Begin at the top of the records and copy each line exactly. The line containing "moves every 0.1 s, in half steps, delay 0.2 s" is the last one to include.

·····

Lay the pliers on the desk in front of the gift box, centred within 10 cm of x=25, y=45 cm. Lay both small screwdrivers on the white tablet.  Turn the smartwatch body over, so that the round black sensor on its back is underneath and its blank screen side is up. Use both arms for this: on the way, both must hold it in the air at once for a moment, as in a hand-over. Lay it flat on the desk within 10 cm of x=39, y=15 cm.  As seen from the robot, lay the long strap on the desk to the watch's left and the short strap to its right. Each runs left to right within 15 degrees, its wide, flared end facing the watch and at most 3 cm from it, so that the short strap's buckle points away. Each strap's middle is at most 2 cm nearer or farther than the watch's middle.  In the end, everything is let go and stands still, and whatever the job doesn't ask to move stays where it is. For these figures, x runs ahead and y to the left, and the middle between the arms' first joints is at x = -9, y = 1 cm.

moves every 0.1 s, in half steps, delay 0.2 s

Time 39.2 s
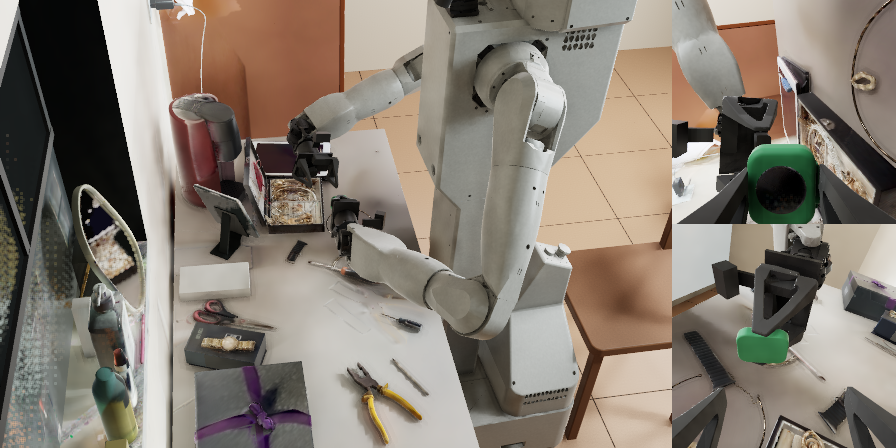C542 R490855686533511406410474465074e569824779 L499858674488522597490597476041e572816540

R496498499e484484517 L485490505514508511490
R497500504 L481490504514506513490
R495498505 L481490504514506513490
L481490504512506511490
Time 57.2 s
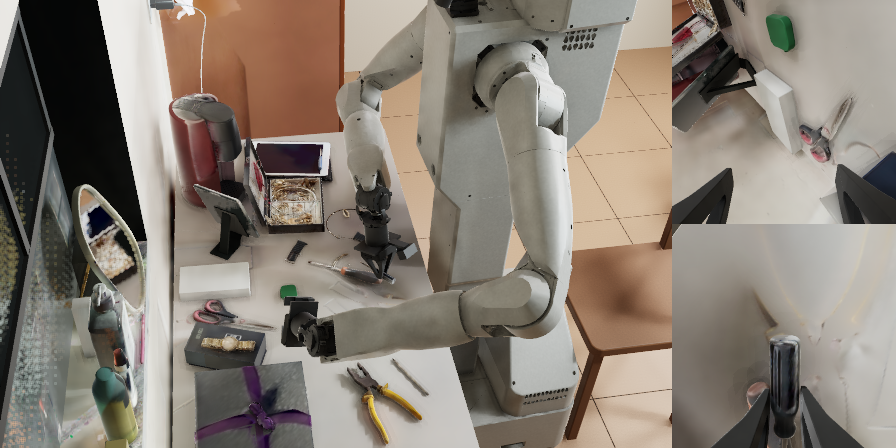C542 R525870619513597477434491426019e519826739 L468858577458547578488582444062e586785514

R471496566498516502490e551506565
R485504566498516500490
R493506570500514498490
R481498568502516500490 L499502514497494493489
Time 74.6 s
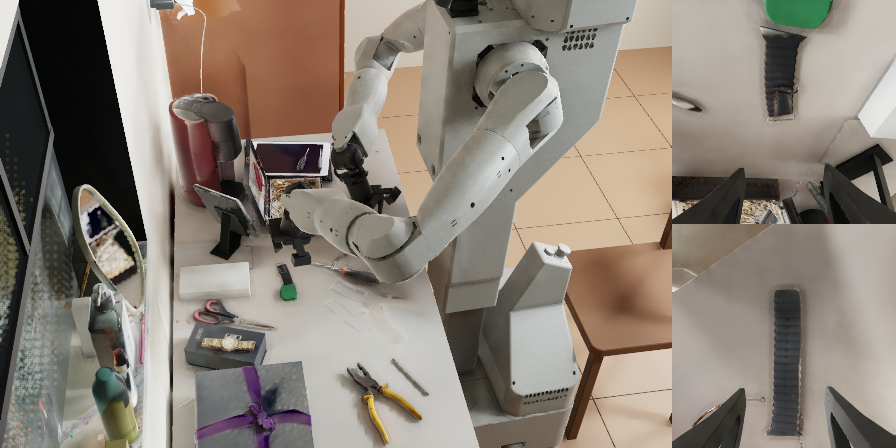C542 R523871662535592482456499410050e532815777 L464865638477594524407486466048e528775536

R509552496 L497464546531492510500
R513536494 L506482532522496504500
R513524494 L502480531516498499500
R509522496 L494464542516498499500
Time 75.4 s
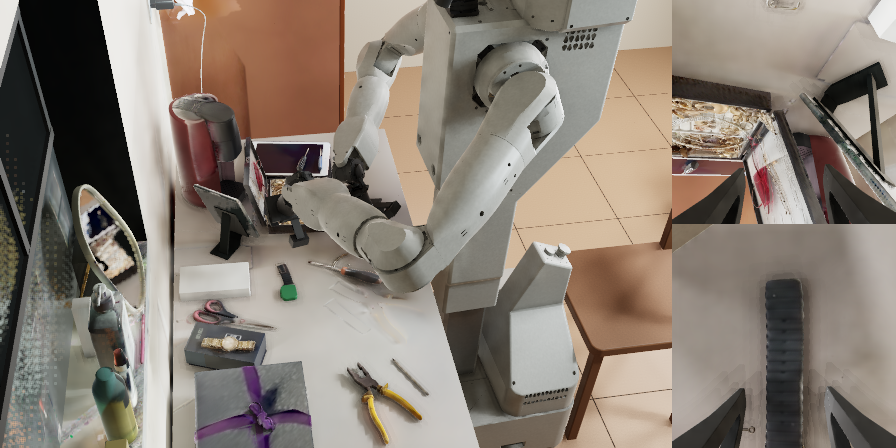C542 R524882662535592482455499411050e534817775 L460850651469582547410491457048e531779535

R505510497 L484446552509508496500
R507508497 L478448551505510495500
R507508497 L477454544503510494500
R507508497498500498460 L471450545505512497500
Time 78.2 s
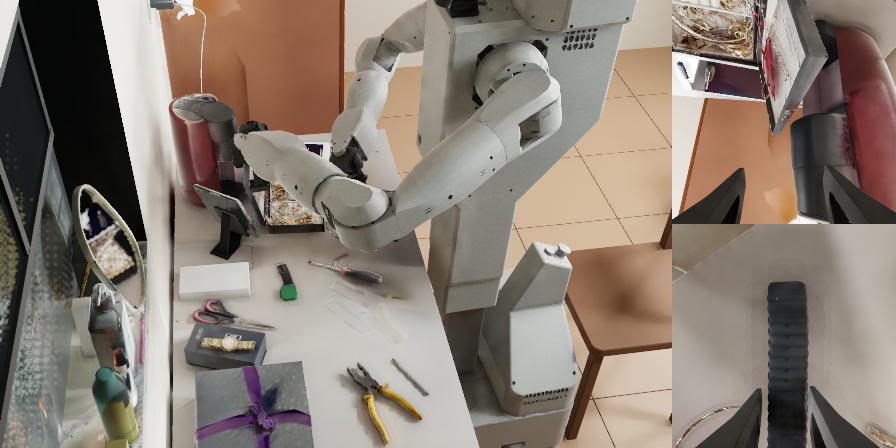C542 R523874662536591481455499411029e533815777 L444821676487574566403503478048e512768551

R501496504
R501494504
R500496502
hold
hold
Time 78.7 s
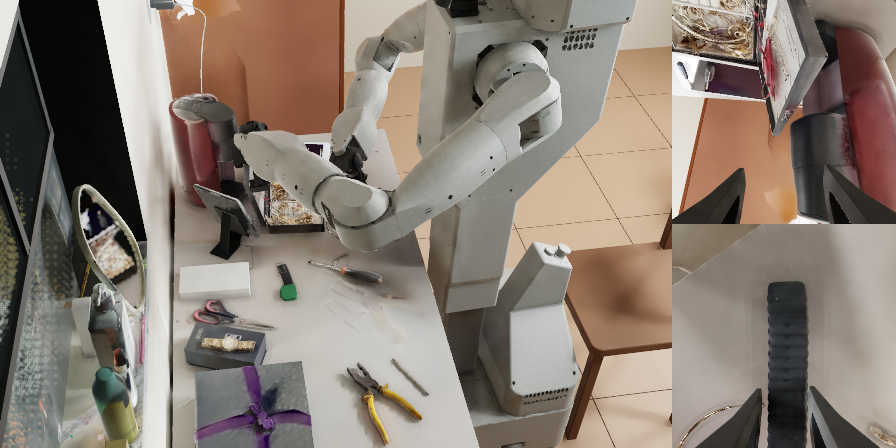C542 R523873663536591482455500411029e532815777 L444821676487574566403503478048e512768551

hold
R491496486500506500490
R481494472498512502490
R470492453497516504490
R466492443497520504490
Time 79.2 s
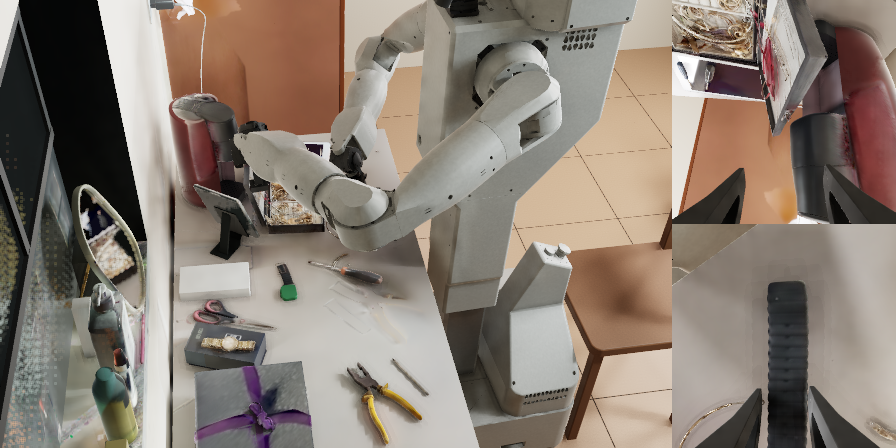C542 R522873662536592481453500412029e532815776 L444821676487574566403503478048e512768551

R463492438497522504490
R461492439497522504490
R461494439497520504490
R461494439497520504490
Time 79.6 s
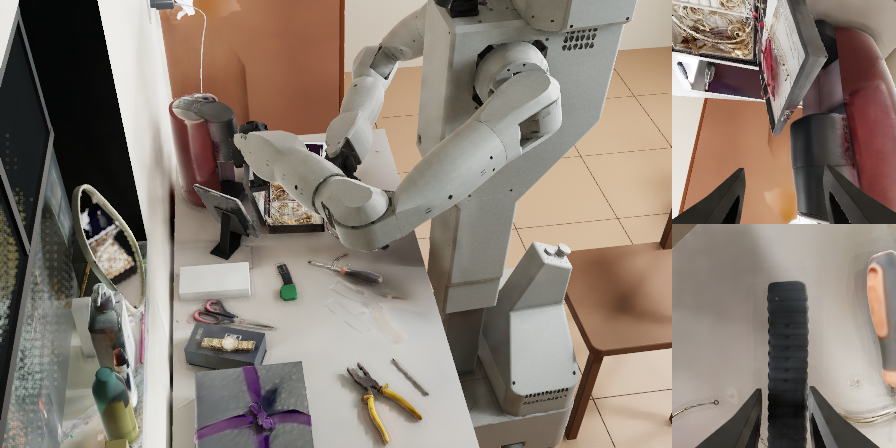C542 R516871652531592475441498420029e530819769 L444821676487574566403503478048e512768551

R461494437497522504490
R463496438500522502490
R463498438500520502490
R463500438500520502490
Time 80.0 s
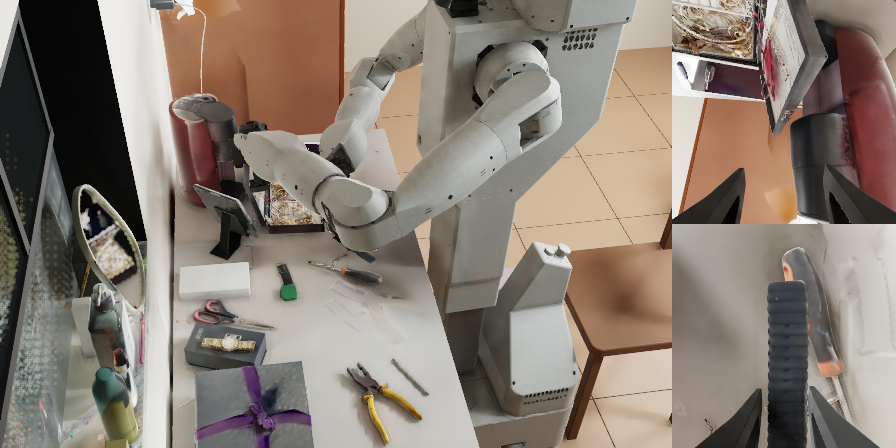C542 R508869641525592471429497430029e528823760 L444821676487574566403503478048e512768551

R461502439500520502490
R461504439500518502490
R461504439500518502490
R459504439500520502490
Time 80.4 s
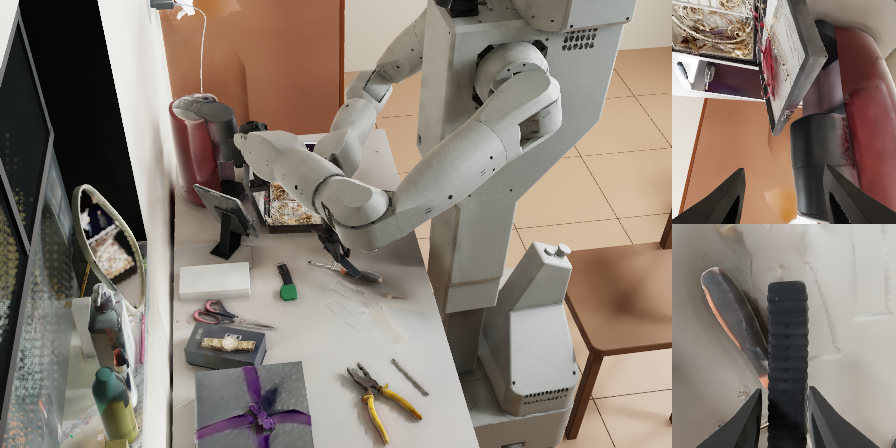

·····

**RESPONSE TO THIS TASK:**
Lay the pliers on the desk in front of the gift box, centred within 10 cm of x=25, y=45 cm. Lay both small screwdrivers on the white tablet.  Turn the smartwatch body over, so that the round black sensor on its back is underneath and its blank screen side is up. Use both arms for this: on the way, both must hold it in the air at once for a moment, as in a hand-over. Lay it flat on the desk within 10 cm of x=39, y=15 cm.  As seen from the robot, lay the long strap on the desk to the watch's left and the short strap to its right. Each runs left to right within 15 degrees, its wide, flared end facing the watch and at most 3 cm from it, so that the short strap's buckle points away. Each strap's middle is at most 2 cm nearer or farther than the watch's middle.  In the end, everything is let go and stands still, and whatever the job doesn't ask to move stays where it is. For these figures, x runs ahead and y to the left, and the middle between the arms' first joints is at x = -9, y = 1 cm.

moves every 0.1 s, in half steps, delay 0.2 s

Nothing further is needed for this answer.